Pour les paysans-herboristes, l’ethnobotanique constitue tout à la fois une approche scientifique et une ressource politique qui s’articule avec leur profession. Plusieurs schèmes empruntés à l’histoire et à la sociologie des sciences (Haraway, 2007 ; Harding, 1996 ; Pestre, 2003) ont permis de conceptualiser les dynamiques et les tensions qui modélisent la façon dont les producteurs utilisent les savoirs ethnobotaniques.
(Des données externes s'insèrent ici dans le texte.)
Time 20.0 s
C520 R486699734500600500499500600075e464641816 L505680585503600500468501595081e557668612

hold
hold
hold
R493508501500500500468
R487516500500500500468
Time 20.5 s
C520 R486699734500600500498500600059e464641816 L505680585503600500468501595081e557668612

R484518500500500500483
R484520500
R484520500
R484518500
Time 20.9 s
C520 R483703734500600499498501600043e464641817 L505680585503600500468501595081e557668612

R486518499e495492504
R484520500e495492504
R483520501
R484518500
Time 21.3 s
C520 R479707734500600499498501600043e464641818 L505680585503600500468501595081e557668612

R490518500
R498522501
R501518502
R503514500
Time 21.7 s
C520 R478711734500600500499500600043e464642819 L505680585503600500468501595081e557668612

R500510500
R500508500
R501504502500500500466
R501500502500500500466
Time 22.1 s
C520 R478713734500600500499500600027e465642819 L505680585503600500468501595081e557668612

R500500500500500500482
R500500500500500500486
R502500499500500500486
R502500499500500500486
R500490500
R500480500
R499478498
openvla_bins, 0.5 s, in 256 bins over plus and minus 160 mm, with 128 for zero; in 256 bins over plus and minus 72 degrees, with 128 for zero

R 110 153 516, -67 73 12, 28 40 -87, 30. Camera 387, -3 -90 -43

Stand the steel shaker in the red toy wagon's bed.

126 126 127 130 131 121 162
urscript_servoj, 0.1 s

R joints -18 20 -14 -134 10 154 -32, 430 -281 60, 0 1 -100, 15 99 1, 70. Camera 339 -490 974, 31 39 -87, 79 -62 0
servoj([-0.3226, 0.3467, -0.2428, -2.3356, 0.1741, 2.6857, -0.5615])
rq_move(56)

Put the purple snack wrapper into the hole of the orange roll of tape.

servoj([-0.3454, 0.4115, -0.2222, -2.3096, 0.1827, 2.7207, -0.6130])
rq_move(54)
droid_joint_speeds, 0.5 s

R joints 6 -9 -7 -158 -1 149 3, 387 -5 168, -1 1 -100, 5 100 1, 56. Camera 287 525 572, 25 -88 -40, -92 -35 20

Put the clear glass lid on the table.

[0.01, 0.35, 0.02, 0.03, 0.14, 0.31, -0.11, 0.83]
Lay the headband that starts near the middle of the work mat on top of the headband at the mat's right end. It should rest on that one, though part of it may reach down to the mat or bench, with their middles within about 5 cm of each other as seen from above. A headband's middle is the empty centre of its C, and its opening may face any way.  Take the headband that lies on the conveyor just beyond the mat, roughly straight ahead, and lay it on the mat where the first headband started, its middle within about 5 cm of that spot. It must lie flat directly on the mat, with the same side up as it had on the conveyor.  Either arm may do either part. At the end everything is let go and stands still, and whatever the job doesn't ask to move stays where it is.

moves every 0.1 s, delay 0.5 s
La reconnaissance patrimoniale des savoirs ethnobotaniques contribue à leur mobilisation au service de l’autonomie thérapeutique. Plusieurs travaux consacrés aux caractéristiques du processus de patrimonialisation ont été utilisés pour appréhender les différentes dynamiques engagées par les producteurs (Cormier-Salem et Roussel, 2002 ; Micoud, 2005 ; Rautenberg, 2003) et les enjeux nouveaux créés par la constitution de la catégorie du Patrimoine Culturel Immatériel (PCI) (Bortolotto, 2011 ; Bromberger, 2014 ; Fournier, 2011). Les notions de communauté épistémique (Haas, 1992), de plaidoyer épistémique (Hayden, 2003) et d’ontologie politique (Demeulenaere, 2014) ont également permis de préciser la façon dont les herboristes paysans mobilisent l’ethnobotanique comme un projet politique.